We cannot, however, ignore a huge popular debate on whether social media makes the lives of these pupils in some ways better or worse. In particular, there are more sensationalist newspaper articles that imply a massive increase in cyber bullying with major consequences for pupils. In response to this we found we had different perspectives. Ciara is of the generation that experienced this activity and was subsequently more inclined to see social media as exacerbating problems and wants to ensure we don’t detract from this experience of harm. Danny, considering the ubiquity of such issues in periods prior to social media, was more conservative. We both, of course, recognise that the term cause is too simplistic and social media is part of much wider contexts. We will see changes that some regard as negative such as indirects and ubiquity and also ones the pupils regard as positive such as increased access to social support.

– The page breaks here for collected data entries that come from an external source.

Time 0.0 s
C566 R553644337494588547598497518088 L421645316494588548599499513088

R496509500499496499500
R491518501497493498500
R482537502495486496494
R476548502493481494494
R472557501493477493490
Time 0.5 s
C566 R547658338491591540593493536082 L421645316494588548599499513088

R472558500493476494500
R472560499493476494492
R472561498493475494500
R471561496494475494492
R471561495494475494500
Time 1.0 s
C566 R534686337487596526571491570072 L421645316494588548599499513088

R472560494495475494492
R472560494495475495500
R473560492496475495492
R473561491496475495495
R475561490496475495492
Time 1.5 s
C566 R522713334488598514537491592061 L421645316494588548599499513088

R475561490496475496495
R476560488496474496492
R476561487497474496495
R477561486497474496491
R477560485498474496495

Nevertheless, we felt as good scholars we should supplement our interpretation of our pupil interviews with any other data that might be relevant. It seemed worth knowing, for example, whether the period of social media adoption coincided with any change in incidence in behaviour such as teenage suicide, eating disorders, cutting and self-harm. After spending a considerable amount of time on this issue and consulting with a statistician we soon found that good intentions were not enough. We find the statistical data is inconsistent and sometimes related to factors such as reporting self-harm which may not be the same as incidence. The academic papers based on such data are themselves constantly divided in the negative and positive gloss they put on such figures. Meanwhile, accounts in mainstream media tend to use such data to make eye-catching claims, such that the more ‘objective’ the data, the less objectively it seems to be used.

In turn, we have our own ambivalence about our qualitative data. Danny would see teachers’ suggestions that things were just as bad before social media as confirmation of his position, while Ciara sees it as confirmation that teachers are less close to the actual experience of pupils than they think. So where does that leave us? In practice, it leads us back to our starting point. What we can do is write clearly about which specific factors the pupils themselves believe has exacerbated negative consequences. We can also provide an important corrective to the policy directed classifications by using the pupils’ descriptions to give greater nuance that is usually found in terms such as ‘cyber bullying’. We can hope that precisely because we have differing perspectives we can, in combination, provide a fair reading of our extensive findings. Our discussions were not in fact enlightened by this wider enquiry. But, after all, even if the statistics had been clear as to trends, we would still have had plenty to debate around any assumption as to whether the material from our study accounts for any statistical correlation as opposed to many other possible factors. But then no one said academic writing is easy.